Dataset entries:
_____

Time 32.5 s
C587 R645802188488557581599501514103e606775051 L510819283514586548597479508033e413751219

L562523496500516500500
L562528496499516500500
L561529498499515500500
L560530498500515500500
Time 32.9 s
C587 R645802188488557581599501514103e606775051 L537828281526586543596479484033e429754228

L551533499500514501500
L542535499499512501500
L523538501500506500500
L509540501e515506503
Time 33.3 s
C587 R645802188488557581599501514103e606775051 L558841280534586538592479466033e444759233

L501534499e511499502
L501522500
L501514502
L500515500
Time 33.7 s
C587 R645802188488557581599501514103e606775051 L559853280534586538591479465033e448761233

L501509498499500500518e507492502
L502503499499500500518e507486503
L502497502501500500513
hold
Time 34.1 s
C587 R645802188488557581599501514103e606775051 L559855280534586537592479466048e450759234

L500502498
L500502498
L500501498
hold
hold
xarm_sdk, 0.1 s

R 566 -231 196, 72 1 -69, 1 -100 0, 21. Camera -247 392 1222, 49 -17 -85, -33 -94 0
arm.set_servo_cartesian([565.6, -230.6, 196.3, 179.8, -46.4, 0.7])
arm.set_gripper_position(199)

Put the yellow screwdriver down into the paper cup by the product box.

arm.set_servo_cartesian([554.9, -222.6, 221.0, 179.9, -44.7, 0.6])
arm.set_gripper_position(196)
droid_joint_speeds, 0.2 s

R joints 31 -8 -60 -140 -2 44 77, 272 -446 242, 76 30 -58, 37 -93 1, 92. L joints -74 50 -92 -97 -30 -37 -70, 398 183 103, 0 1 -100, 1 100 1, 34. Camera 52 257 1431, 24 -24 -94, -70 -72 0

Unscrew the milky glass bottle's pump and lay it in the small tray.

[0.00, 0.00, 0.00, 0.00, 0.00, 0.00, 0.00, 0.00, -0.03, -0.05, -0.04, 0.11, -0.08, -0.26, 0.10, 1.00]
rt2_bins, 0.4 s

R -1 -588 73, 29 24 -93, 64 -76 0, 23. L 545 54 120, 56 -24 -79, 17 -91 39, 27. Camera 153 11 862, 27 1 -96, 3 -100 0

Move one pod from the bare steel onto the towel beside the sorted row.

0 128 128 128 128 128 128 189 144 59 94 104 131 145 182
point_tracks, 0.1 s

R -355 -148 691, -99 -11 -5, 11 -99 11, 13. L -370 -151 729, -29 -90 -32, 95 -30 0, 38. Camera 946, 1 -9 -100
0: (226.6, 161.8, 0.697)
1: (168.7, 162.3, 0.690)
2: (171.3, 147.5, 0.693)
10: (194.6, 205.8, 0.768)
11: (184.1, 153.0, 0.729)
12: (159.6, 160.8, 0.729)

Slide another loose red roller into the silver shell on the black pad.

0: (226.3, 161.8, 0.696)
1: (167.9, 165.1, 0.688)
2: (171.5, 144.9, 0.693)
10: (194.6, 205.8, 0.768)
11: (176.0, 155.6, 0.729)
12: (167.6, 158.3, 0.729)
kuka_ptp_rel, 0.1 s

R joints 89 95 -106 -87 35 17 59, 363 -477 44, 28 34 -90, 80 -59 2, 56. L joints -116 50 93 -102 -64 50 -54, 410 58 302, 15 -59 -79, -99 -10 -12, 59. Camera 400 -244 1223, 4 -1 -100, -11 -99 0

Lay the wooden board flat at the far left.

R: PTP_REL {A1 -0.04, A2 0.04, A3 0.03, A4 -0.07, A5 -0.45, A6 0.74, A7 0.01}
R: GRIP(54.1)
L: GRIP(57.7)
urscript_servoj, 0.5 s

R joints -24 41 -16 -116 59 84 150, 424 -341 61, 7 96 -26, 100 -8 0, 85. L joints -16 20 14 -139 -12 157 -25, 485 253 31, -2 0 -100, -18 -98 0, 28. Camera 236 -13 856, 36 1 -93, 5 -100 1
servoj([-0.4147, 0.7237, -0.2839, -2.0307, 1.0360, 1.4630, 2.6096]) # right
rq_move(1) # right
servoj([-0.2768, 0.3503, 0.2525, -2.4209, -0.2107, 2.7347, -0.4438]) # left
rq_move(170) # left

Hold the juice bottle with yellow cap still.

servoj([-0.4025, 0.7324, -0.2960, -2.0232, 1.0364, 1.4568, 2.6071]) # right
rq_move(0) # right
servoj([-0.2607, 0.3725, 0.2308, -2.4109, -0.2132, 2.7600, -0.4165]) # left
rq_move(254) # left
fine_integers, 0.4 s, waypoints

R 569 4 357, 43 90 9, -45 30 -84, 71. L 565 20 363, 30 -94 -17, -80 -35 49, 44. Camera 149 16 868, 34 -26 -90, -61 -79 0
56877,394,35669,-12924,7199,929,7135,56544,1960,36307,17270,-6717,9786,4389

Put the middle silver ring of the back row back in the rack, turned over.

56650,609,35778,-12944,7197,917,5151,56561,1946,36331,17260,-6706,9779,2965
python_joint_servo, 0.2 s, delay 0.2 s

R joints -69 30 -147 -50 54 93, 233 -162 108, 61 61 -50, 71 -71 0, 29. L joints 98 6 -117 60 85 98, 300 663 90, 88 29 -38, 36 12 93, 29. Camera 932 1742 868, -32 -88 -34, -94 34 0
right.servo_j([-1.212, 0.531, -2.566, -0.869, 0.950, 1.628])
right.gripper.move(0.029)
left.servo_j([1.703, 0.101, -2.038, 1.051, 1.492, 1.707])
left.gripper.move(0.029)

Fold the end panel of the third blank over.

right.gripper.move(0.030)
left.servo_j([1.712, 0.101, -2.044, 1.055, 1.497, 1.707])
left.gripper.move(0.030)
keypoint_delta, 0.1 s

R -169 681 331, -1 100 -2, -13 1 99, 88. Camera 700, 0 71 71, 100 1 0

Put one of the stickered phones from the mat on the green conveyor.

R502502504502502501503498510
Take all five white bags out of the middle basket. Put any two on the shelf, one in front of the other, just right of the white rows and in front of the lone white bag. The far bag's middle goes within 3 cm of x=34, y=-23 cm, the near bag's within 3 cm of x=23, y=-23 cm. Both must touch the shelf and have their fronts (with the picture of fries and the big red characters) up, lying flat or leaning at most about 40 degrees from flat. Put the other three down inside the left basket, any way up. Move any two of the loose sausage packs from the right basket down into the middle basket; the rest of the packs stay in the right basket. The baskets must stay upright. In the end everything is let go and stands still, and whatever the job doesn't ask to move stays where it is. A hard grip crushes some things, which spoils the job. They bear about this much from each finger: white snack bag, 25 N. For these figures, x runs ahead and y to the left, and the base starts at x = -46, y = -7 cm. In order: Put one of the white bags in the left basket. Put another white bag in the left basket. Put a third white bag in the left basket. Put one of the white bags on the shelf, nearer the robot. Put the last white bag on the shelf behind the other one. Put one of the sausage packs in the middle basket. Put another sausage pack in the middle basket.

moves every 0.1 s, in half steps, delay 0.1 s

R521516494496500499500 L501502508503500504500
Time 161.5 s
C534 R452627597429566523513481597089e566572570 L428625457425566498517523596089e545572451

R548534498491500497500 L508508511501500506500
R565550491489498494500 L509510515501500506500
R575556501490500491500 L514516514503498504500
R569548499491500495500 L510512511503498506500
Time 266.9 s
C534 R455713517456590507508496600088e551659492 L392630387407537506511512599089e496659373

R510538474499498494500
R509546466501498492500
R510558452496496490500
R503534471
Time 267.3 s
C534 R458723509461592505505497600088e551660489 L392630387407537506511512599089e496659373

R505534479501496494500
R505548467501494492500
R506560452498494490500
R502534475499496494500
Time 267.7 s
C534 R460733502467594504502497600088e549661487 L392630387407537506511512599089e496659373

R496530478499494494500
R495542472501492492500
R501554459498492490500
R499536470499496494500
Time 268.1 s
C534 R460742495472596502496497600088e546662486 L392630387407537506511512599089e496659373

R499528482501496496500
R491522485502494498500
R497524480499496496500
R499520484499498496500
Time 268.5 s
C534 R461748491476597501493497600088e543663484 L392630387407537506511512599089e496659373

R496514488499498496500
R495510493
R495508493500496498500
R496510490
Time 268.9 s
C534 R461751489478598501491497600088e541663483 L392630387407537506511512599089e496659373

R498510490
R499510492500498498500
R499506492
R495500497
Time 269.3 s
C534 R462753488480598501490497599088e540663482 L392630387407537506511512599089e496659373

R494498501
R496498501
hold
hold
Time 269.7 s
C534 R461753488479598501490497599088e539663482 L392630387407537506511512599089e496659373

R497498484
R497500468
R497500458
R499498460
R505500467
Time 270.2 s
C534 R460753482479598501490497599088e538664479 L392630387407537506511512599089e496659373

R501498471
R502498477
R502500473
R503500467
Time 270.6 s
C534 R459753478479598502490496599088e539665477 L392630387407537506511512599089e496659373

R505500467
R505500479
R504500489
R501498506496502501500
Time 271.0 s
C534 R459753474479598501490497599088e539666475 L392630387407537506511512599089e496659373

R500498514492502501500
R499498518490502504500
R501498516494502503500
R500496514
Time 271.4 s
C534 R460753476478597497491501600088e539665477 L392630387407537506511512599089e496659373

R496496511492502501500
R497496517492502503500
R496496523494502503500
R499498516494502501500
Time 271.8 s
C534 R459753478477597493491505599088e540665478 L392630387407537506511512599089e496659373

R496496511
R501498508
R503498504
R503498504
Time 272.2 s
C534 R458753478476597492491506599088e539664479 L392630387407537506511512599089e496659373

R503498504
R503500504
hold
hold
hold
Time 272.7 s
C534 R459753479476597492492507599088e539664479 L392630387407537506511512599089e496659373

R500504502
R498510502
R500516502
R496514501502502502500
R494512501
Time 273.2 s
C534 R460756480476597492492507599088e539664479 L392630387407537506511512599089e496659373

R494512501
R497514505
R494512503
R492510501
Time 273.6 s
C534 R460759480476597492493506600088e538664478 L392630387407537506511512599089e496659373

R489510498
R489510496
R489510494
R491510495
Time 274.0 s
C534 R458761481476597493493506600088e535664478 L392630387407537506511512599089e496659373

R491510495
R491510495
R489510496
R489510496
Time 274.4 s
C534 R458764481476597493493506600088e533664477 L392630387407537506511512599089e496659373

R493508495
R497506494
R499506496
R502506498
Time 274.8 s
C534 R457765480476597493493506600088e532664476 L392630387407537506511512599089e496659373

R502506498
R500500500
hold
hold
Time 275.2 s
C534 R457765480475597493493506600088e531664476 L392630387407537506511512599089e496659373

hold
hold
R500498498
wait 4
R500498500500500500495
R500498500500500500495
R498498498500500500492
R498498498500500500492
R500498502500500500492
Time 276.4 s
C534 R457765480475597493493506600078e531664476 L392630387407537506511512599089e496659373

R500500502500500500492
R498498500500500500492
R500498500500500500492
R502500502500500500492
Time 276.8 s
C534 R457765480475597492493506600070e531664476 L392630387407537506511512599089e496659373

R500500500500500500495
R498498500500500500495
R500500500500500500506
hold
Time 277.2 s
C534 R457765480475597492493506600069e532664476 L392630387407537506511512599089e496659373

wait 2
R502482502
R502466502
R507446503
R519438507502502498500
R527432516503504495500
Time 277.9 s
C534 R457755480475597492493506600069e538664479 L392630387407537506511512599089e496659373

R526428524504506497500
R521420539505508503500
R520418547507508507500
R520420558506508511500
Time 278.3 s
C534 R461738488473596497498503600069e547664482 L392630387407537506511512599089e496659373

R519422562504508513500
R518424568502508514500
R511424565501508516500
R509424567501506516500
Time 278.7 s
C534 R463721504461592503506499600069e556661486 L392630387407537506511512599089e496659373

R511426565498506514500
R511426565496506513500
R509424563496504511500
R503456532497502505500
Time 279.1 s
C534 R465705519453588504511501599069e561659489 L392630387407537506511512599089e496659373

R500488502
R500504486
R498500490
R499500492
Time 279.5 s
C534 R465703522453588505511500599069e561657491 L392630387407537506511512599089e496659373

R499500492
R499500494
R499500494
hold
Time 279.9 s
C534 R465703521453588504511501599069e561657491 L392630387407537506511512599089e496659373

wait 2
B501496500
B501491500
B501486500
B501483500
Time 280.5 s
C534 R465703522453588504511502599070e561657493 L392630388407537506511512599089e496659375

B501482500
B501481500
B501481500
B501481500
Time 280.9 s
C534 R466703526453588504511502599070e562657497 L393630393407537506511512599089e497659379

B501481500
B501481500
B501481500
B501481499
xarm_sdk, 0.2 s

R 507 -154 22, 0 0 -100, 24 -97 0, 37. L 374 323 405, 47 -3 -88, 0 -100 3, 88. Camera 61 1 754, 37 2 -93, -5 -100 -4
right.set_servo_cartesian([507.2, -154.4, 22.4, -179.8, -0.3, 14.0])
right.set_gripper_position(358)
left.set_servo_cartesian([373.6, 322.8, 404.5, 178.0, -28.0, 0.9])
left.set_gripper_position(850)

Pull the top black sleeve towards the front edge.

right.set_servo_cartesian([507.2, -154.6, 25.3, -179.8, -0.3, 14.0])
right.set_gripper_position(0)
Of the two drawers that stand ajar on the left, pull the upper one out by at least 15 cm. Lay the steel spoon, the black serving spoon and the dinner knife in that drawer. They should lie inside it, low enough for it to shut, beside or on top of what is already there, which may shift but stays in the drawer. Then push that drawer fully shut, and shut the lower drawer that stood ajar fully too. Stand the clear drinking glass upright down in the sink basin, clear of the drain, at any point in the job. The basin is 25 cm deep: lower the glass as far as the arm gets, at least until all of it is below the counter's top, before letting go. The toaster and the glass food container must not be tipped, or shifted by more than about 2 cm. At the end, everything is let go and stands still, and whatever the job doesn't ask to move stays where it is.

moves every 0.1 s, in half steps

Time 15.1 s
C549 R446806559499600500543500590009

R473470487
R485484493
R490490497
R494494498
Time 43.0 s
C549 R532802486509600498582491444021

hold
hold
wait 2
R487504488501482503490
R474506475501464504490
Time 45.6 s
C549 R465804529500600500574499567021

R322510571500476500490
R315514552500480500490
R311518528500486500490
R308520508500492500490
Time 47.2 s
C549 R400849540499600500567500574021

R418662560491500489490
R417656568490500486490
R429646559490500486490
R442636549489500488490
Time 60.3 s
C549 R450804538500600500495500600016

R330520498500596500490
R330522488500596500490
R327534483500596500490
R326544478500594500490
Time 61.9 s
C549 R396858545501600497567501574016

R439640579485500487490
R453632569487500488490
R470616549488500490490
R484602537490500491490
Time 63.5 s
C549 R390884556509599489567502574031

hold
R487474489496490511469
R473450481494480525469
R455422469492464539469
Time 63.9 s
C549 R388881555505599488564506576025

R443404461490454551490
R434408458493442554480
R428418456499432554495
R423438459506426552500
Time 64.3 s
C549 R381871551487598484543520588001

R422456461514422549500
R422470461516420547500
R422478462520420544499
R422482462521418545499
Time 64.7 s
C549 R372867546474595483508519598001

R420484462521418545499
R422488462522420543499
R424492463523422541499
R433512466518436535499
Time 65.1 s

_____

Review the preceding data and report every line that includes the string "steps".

moves every 0.1 s, in half steps, delay 0.1 s
moves every 0.1 s, in half steps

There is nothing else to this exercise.